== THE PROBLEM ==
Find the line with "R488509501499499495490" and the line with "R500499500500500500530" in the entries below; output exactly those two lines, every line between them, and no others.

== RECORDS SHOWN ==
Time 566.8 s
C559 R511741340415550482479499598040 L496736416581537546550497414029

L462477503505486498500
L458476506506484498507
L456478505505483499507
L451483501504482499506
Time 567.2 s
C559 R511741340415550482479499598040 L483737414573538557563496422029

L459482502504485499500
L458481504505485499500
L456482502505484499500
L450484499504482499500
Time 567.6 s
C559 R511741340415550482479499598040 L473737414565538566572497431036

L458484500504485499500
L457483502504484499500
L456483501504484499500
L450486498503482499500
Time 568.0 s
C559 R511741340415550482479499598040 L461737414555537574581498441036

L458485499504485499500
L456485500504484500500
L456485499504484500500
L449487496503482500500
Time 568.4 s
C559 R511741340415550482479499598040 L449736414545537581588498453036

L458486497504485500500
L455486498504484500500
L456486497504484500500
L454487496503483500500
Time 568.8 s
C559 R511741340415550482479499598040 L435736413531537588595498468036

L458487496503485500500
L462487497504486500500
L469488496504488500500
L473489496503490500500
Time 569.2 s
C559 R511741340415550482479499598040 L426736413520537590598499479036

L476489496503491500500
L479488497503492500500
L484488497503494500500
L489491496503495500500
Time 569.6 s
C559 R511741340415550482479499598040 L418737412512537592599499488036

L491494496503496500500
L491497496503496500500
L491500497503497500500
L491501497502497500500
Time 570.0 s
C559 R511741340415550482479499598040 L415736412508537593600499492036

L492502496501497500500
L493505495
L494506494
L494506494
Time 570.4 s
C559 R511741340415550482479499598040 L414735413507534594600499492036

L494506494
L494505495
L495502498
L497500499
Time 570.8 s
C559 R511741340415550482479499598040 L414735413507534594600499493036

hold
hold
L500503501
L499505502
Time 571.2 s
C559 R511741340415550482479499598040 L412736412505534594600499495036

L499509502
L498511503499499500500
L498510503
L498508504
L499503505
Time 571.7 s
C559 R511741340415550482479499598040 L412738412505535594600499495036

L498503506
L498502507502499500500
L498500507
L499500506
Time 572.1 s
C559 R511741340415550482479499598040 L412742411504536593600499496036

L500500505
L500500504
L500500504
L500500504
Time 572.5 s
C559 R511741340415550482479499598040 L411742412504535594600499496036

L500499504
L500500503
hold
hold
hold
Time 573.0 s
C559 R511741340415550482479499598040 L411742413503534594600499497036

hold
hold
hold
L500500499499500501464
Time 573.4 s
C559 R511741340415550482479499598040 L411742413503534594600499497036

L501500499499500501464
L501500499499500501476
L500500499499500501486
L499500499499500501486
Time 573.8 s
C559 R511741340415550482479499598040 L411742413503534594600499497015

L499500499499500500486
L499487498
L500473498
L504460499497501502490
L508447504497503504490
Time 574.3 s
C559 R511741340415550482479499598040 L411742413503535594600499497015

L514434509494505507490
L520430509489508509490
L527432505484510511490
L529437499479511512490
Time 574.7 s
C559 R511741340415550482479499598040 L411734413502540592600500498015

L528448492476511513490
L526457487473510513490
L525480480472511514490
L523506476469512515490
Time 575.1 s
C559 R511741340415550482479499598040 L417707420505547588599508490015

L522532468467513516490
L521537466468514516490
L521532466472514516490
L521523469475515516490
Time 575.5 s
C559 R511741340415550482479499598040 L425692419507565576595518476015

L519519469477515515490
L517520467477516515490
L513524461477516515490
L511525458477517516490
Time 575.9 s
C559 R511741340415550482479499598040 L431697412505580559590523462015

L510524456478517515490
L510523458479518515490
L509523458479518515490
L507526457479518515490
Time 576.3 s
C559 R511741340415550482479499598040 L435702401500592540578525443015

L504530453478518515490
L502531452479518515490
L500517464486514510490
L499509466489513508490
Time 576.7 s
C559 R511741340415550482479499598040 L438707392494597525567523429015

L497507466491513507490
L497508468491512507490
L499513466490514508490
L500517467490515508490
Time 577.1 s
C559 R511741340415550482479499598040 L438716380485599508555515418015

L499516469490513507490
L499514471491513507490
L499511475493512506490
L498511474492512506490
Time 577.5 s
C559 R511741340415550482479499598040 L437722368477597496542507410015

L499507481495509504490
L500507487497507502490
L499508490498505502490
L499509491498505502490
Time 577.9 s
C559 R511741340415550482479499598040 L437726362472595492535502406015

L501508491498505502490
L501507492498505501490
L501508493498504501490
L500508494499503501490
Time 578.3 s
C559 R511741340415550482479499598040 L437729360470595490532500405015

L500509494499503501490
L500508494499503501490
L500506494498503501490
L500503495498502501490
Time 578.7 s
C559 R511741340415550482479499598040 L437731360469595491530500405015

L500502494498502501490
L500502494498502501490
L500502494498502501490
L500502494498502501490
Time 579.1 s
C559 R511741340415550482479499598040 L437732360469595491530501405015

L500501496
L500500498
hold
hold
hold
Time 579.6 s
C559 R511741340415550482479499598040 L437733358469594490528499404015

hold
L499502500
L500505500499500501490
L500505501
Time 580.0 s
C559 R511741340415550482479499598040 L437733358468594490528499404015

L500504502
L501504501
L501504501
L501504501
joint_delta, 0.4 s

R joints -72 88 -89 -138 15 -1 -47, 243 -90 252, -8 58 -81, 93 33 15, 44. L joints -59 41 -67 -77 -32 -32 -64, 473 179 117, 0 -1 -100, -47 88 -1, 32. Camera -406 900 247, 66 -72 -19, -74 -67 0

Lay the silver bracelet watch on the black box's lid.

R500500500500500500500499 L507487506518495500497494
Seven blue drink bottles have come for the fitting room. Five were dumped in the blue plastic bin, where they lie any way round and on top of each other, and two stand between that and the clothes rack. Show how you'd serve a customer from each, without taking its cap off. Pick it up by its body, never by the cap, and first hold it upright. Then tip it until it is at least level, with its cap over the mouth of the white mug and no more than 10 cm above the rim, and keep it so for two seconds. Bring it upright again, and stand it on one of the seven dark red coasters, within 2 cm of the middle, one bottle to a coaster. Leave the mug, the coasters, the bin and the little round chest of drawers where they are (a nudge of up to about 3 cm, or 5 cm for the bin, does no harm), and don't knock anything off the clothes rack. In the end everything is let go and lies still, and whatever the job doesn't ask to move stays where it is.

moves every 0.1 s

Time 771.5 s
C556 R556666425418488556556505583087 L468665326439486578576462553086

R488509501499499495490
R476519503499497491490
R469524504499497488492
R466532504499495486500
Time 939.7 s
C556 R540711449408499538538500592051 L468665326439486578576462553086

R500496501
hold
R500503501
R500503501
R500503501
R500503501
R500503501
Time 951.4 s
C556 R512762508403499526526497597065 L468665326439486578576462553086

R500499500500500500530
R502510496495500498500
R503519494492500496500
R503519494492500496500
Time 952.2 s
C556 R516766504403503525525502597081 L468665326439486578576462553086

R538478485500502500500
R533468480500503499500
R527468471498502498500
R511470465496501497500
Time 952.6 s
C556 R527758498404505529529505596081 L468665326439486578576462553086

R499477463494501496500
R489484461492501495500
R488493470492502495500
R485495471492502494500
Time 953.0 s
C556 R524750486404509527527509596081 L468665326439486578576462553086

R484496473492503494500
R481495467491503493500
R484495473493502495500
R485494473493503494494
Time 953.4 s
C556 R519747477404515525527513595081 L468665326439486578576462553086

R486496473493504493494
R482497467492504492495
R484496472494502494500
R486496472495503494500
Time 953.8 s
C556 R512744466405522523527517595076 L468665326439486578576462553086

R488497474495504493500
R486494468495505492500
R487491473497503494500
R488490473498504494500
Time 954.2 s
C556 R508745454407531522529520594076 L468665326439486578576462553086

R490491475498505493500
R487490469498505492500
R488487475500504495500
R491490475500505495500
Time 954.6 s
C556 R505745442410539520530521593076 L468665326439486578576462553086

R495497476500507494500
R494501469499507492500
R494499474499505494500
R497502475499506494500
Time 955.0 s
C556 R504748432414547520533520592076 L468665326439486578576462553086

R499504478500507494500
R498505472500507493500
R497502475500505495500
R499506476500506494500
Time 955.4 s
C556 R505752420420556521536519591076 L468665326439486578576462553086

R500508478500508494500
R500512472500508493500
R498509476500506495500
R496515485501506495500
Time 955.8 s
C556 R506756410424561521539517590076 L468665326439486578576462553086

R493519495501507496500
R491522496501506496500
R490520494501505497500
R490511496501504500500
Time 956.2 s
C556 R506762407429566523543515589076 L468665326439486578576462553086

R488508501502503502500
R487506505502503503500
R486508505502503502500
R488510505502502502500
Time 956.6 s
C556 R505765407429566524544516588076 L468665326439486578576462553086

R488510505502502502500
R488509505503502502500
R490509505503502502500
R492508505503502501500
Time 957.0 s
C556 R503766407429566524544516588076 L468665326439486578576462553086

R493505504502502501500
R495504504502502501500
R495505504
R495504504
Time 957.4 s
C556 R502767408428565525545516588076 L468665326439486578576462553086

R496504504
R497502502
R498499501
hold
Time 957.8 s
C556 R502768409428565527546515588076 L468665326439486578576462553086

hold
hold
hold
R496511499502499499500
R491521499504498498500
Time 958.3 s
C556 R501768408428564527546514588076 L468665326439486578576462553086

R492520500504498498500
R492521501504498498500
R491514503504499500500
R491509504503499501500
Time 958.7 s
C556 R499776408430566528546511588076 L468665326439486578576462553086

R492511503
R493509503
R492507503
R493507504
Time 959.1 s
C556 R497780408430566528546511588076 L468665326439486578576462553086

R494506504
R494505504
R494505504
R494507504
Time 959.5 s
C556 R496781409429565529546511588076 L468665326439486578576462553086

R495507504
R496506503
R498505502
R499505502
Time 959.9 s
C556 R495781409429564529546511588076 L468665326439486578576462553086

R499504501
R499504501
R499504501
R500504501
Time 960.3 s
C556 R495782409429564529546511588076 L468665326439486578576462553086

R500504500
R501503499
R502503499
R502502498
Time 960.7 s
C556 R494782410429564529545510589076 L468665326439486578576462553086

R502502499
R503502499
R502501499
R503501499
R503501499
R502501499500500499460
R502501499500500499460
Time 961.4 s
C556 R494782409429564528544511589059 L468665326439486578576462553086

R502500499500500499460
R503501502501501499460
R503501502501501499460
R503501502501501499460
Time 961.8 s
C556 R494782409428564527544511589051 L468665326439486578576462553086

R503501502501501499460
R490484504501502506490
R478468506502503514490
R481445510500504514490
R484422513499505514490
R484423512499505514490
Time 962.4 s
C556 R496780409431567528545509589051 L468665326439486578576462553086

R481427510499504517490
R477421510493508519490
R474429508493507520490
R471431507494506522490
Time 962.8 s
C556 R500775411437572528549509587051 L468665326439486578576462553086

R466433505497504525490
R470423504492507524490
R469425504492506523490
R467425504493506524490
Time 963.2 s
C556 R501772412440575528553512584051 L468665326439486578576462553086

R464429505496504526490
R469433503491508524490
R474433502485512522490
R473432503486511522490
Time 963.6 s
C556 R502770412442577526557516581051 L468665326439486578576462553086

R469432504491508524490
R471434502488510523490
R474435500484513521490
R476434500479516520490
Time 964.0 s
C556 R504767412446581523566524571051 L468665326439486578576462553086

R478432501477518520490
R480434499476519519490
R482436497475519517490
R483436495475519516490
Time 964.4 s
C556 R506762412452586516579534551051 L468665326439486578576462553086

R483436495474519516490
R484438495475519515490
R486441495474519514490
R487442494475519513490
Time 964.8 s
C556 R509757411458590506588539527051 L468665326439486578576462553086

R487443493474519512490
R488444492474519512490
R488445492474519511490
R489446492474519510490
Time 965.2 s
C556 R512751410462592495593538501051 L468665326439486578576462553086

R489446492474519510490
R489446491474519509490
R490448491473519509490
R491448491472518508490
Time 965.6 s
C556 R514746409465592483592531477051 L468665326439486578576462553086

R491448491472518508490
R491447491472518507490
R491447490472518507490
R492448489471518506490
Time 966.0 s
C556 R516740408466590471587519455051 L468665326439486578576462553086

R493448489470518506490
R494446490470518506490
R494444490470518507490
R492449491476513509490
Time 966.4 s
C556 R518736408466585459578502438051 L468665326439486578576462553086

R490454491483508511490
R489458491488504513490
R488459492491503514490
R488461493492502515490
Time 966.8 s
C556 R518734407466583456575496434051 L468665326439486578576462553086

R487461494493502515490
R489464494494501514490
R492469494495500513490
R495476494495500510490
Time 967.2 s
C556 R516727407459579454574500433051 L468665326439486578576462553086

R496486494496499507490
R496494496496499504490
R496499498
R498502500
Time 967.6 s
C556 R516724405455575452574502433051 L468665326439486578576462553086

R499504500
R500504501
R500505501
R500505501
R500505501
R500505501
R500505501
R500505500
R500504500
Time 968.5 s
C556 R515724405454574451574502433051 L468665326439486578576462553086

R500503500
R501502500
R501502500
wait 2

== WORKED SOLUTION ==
R488509501499499495490
R476519503499497491490
R469524504499497488492
R466532504499495486500
Time 939.7 s
C556 R540711449408499538538500592051 L468665326439486578576462553086

R500496501
hold
R500503501
R500503501
R500503501
R500503501
R500503501
Time 951.4 s
C556 R512762508403499526526497597065 L468665326439486578576462553086

R500499500500500500530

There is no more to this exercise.